Первые не годились потому, что стояли в резком противоречии с естественной обусловленностью, что прежде не только не считалось отрицательным явлением, но к этому, напротив, стремились, теперь же должно было восприниматься как непереносимое (в это время впервые в истории человечества оккамисты подчеркнули несовместимость эмпиризма и веры). Композиции же Джотто покоились, правда, на реальном бытии, но это бытие превращалось ими в художественную парафразу, которая также находилась в противоречии к основному принципу нового понимания верности природе. Этим вызван был конфликт, определявший художественное развитие на грани XIV и XV столетий как на севере, так и на юге, и в этом заключалась важнейшая проблема данного периода, благодаря которой на севере и на юге одновременно различными путями возникло новое искусство.

Итальянское разрешение упомянутого конфликта, в котором ведущая роль принадлежала Флоренции, мы рассмотрим в другой связи.

На севере же нидерландской живописи исторически было суждено указать искусству новый выход из противоречия движущих ею духовных сил.

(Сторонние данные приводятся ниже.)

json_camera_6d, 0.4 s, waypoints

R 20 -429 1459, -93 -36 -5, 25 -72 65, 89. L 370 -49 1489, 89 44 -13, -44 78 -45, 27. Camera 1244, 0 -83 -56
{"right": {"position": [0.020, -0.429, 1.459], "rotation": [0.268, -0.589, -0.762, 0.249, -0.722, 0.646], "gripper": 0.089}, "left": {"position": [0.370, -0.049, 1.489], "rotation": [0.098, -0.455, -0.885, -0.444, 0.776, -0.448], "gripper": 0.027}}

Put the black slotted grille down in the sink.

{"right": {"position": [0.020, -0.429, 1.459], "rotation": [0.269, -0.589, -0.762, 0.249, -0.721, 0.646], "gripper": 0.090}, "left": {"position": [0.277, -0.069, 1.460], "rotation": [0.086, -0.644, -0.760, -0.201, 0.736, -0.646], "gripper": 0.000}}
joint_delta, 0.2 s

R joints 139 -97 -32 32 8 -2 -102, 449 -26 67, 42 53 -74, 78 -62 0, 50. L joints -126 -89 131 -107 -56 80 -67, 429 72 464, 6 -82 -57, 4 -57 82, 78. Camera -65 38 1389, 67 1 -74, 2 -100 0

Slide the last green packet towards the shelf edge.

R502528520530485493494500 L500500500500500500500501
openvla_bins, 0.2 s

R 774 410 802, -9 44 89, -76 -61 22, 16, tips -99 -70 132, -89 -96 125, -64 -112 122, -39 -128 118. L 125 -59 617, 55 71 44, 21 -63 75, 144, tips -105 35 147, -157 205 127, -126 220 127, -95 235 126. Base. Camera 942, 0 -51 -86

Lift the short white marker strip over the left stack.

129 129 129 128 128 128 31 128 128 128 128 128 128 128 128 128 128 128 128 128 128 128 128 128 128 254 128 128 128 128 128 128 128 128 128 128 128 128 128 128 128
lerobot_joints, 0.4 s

Явно неслучайно, что этот поворот, знаменующий мировоззренческую эпоху в области искусства, может быть связан с именем большого художника, с первой, ясно постигаемой в своем индивидуальном значении личностью, прокладывающей путь в северном искусстве. Жизненный труд Яна ван Эйка раскроется под этим углом зрения в новом свете. Воплощенное в его произведениях восприятие природы было не ново, и многое, что в его вещах, что благодаря достигнутой им художественной зрелости представляется зрителю чудом, имеет

163

идущие далеко назад корни. Поэтому само собой разумеется, что многие черты и стилевые особенности его работ могут рассматриваться как показатели общего прогресса его времени и родины, прогресса, к которому — также и независимо от него — стремились иметь известное отношение его нидерландские современники. Заслугою ван Эйка и тем новым является смелость, с которой он из измененных предпосылок искусства вывел следствия, прокладывающие новые пути искусства, противопоставив их старым традициям в качестве единственно законного принципа. Это выступает наиболее очевидно в невероятном упрощении композиции. Не без основания картины, написанные в стиле Джотто, называют эпическими и сопоставляют их с «Божественной комедией» Данте, подчеркивая этим повествовательный характер их содержания, что объединяет их до известной степени со всеми современными им произведениями готического искусства. Изображения в рукописях, витражи, ковры или фрески, украшавшие стены в XIV в., — все они похожи на театральные представления с многочисленными действующими лицами и повествовательным содержанием. Правда, репрезентативные изображения с небольшим количеством фигур не вполне отсутствовали и тогда, но они все же являлись исключением, и всеобщее стремление направлено было, несомненно, к тому, чтобы сделать фигурную композицию как можно более богатой, подвижной, содержательно многообразной и интересной. Вместе с преобладанием натуралистических устремлений это привело к тому, что также и наблюдения над действительностью стали нанизываться одно на другое с возможно большей полнотой, превращая картину в книгу с картинками; такою картиной является еще «Поклонение агнцу» в Генте братьев ван Эйк, — totius orbis comprehensio* , с ее процессией небесных воинств и представителей всех сословий на фоне идеального пейзажа, с преизобилием фигур и роскошеств природы.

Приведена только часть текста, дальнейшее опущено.